We think you need these skills to ace Data Scientist - Foundation in Manchester
Some tips for your application 🫡
Tailor Your Application: Make sure to customise your CV and cover letter for the Data Scientist role. Highlight your Python and SQL skills, and any relevant projects or experiences that showcase your analytical abilities. We want to see how you fit into our mission at thinkmoney!
Show Your Passion: Let your enthusiasm for data science shine through! Share why you're excited about working in financial technology and how you can contribute to our goal of making a difference in people's lives. We love seeing candidates who are genuinely passionate about what they do.
Be Clear and Concise: When writing your application, keep it clear and to the point. Use straightforward language to explain your experiences and skills. Remember, we appreciate good communication, especially when it comes to explaining complex data insights!
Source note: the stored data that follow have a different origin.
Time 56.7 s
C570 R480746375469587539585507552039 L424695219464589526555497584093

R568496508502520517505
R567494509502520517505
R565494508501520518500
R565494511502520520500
Apply Through Our Website: Don’t forget to submit your application through our website! It’s the best way for us to receive your details and ensures you’re considered for the role. Plus, it shows you’re keen on joining our awesome team at thinkmoney!
How to prepare for a job interview at thinkmoney
✨Know Your Data
Before the interview, brush up on your knowledge of data science concepts, especially those relevant to financial data. Be prepared to discuss how you would handle messy datasets and what techniques you might use to clean and analyse them.
✨Showcase Your Python Skills
Since Python is a key part of the role, be ready to demonstrate your coding skills. You might be asked to solve a problem on the spot, so practice writing clean, readable code and be familiar with libraries like pandas and scikit-learn.
✨Communicate Clearly
Thinkmoney values clear communication, especially when explaining complex analytical outcomes. Practice summarising your past projects or experiences in a way that’s easy for non-specialists to understand, highlighting your ability to convey insights effectively.
✨Embrace Collaboration
This role involves working closely with a team, so be prepared to discuss your experience in collaborative environments. Share examples of how you've worked with others, taken feedback, and contributed to group projects, showcasing your team spirit.